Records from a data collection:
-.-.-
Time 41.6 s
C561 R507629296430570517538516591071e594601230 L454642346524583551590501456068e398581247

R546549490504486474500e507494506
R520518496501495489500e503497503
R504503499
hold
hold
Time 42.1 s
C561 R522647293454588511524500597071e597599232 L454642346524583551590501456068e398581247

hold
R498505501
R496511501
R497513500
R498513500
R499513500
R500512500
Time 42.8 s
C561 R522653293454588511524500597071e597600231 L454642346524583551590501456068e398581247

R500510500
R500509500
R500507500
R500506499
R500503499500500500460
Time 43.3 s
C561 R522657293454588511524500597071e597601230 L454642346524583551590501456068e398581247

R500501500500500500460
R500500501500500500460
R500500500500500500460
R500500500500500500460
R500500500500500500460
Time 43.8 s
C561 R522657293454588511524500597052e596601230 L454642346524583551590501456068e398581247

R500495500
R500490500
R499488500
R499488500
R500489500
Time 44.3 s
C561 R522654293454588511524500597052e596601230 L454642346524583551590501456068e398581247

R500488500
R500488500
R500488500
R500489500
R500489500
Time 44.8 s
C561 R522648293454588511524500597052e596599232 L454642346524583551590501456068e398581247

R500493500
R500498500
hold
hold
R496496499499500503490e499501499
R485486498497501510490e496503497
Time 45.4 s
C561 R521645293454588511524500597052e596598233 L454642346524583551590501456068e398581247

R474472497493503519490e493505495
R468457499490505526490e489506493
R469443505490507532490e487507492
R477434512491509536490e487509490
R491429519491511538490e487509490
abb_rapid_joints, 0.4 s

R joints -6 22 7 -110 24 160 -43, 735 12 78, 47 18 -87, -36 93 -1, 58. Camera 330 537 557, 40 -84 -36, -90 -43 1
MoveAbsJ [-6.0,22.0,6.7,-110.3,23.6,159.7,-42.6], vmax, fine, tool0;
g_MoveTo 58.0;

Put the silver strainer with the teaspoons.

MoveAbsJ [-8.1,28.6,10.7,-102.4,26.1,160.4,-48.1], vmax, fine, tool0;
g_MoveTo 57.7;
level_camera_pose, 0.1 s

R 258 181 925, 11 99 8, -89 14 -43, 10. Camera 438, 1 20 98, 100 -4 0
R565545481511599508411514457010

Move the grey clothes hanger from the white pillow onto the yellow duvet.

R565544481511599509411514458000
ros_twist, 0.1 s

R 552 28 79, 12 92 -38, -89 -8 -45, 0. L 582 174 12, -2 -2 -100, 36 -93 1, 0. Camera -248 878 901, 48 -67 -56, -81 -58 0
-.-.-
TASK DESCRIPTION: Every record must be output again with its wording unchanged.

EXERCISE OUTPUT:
Time 41.6 s
C561 R507629296430570517538516591071e594601230 L454642346524583551590501456068e398581247

R546549490504486474500e507494506
R520518496501495489500e503497503
R504503499
hold
hold
Time 42.1 s
C561 R522647293454588511524500597071e597599232 L454642346524583551590501456068e398581247

hold
R498505501
R496511501
R497513500
R498513500
R499513500
R500512500
Time 42.8 s
C561 R522653293454588511524500597071e597600231 L454642346524583551590501456068e398581247

R500510500
R500509500
R500507500
R500506499
R500503499500500500460
Time 43.3 s
C561 R522657293454588511524500597071e597601230 L454642346524583551590501456068e398581247

R500501500500500500460
R500500501500500500460
R500500500500500500460
R500500500500500500460
R500500500500500500460
Time 43.8 s
C561 R522657293454588511524500597052e596601230 L454642346524583551590501456068e398581247

R500495500
R500490500
R499488500
R499488500
R500489500
Time 44.3 s
C561 R522654293454588511524500597052e596601230 L454642346524583551590501456068e398581247

R500488500
R500488500
R500488500
R500489500
R500489500
Time 44.8 s
C561 R522648293454588511524500597052e596599232 L454642346524583551590501456068e398581247

R500493500
R500498500
hold
hold
R496496499499500503490e499501499
R485486498497501510490e496503497
Time 45.4 s
C561 R521645293454588511524500597052e596598233 L454642346524583551590501456068e398581247

R474472497493503519490e493505495
R468457499490505526490e489506493
R469443505490507532490e487507492
R477434512491509536490e487509490
R491429519491511538490e487509490
abb_rapid_joints, 0.4 s

R joints -6 22 7 -110 24 160 -43, 735 12 78, 47 18 -87, -36 93 -1, 58. Camera 330 537 557, 40 -84 -36, -90 -43 1
MoveAbsJ [-6.0,22.0,6.7,-110.3,23.6,159.7,-42.6], vmax, fine, tool0;
g_MoveTo 58.0;

Put the silver strainer with the teaspoons.

MoveAbsJ [-8.1,28.6,10.7,-102.4,26.1,160.4,-48.1], vmax, fine, tool0;
g_MoveTo 57.7;
level_camera_pose, 0.1 s

R 258 181 925, 11 99 8, -89 14 -43, 10. Camera 438, 1 20 98, 100 -4 0
R565545481511599508411514457010

Move the grey clothes hanger from the white pillow onto the yellow duvet.

R565544481511599509411514458000
ros_twist, 0.1 s

R 552 28 79, 12 92 -38, -89 -8 -45, 0. L 582 174 12, -2 -2 -100, 36 -93 1, 0. Camera -248 878 901, 48 -67 -56, -81 -58 0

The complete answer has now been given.